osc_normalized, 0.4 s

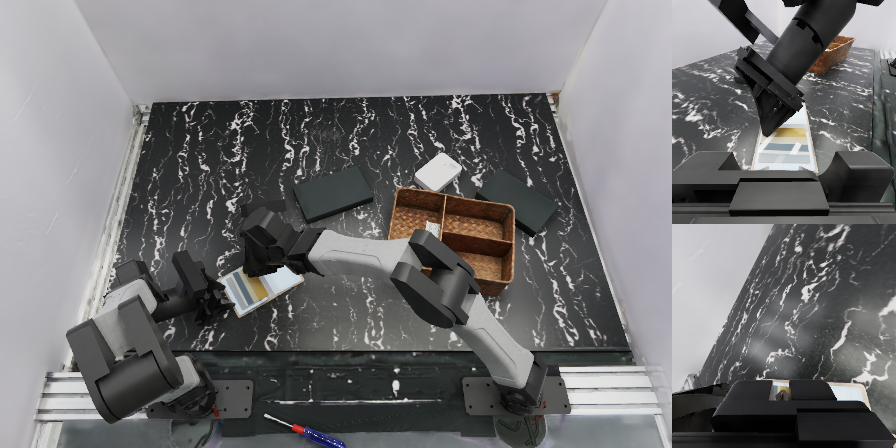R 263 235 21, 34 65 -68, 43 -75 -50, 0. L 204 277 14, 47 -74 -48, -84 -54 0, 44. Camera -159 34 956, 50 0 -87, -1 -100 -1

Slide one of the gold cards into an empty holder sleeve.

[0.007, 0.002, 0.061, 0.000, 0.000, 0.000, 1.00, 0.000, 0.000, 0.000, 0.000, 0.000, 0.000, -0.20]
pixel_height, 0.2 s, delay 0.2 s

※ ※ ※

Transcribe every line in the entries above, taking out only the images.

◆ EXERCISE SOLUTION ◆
osc_normalized, 0.4 s

R 263 235 21, 34 65 -68, 43 -75 -50, 0. L 204 277 14, 47 -74 -48, -84 -54 0, 44. Camera -159 34 956, 50 0 -87, -1 -100 -1

Slide one of the gold cards into an empty holder sleeve.

[0.007, 0.002, 0.061, 0.000, 0.000, 0.000, 1.00, 0.000, 0.000, 0.000, 0.000, 0.000, 0.000, -0.20]
pixel_height, 0.2 s, delay 0.2 s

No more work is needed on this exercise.